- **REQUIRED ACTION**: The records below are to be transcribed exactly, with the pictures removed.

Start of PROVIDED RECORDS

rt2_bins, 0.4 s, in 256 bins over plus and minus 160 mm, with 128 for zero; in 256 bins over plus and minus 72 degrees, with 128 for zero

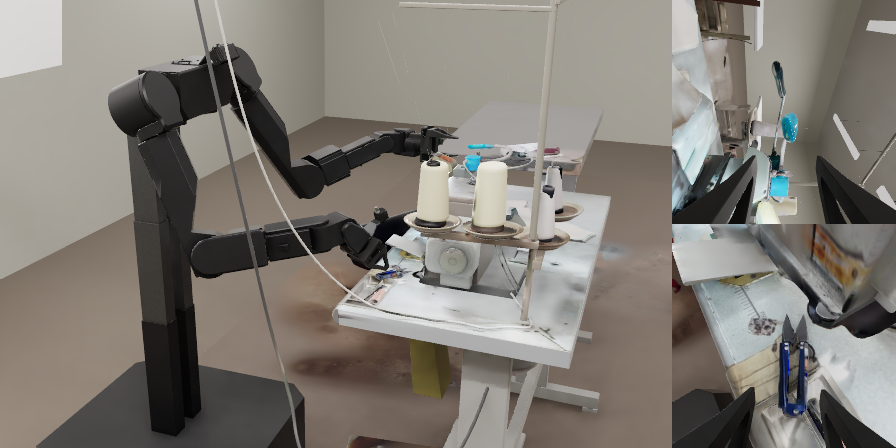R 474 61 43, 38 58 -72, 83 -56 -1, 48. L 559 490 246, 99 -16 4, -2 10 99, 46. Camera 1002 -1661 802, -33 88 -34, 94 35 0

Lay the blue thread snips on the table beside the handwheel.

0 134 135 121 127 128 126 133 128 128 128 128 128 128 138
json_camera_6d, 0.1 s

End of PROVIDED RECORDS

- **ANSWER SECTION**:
rt2_bins, 0.4 s, in 256 bins over plus and minus 160 mm, with 128 for zero; in 256 bins over plus and minus 72 degrees, with 128 for zero

R 474 61 43, 38 58 -72, 83 -56 -1, 48. L 559 490 246, 99 -16 4, -2 10 99, 46. Camera 1002 -1661 802, -33 88 -34, 94 35 0

Lay the blue thread snips on the table beside the handwheel.

0 134 135 121 127 128 126 133 128 128 128 128 128 128 138
json_camera_6d, 0.1 s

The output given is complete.